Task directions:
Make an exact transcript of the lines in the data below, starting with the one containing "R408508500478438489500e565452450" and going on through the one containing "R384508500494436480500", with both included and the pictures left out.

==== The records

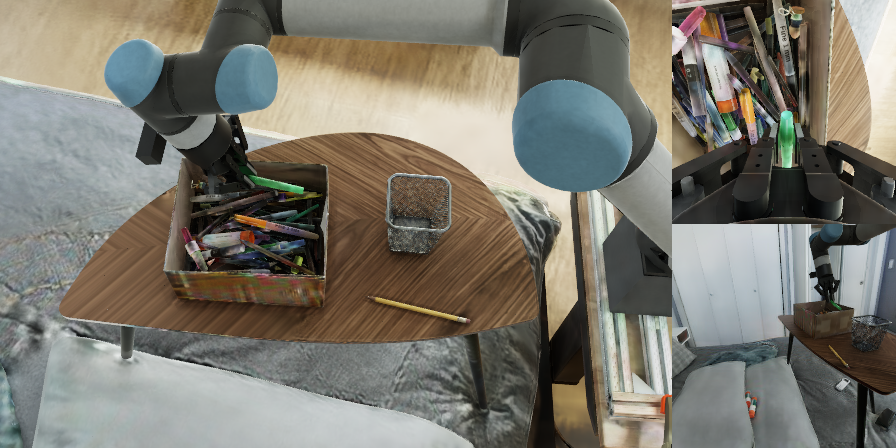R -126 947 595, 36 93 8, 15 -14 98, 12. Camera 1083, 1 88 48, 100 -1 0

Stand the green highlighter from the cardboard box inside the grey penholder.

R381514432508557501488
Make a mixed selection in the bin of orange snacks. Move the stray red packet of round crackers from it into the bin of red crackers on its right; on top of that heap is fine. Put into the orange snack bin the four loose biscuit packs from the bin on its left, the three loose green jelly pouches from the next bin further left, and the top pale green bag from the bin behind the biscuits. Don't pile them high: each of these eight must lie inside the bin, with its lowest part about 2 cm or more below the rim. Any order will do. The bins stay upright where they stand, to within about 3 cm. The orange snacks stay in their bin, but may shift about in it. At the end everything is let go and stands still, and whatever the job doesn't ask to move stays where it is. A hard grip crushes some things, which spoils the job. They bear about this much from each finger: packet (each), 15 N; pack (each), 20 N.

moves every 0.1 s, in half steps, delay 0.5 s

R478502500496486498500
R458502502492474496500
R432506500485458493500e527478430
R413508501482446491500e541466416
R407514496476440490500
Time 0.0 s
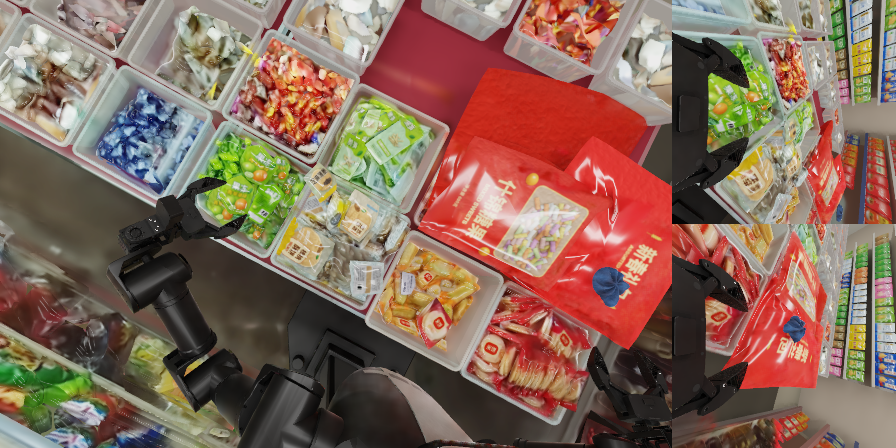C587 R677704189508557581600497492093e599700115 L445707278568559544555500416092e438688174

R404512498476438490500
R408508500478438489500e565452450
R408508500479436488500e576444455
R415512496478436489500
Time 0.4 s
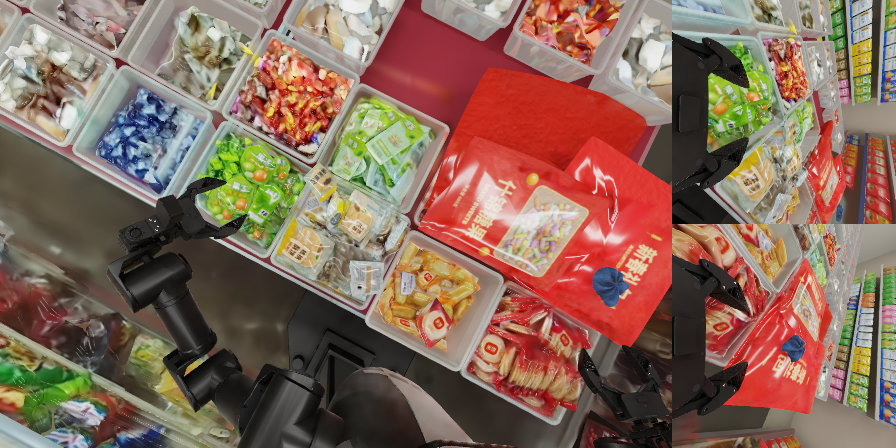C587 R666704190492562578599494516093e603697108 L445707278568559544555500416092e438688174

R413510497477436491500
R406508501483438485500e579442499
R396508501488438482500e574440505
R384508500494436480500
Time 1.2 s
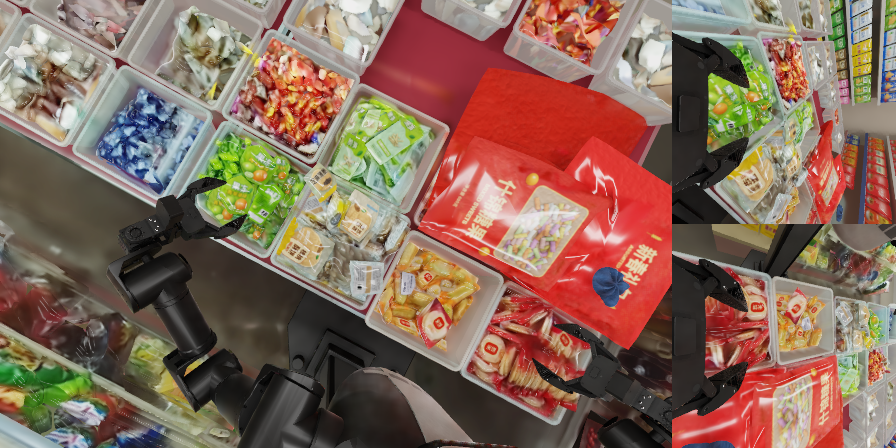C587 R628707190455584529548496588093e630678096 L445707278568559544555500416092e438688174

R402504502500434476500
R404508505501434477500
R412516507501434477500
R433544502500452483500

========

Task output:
R408508500478438489500e565452450
R408508500479436488500e576444455
R415512496478436489500
Time 0.4 s
C587 R666704190492562578599494516093e603697108 L445707278568559544555500416092e438688174

R413510497477436491500
R406508501483438485500e579442499
R396508501488438482500e574440505
R384508500494436480500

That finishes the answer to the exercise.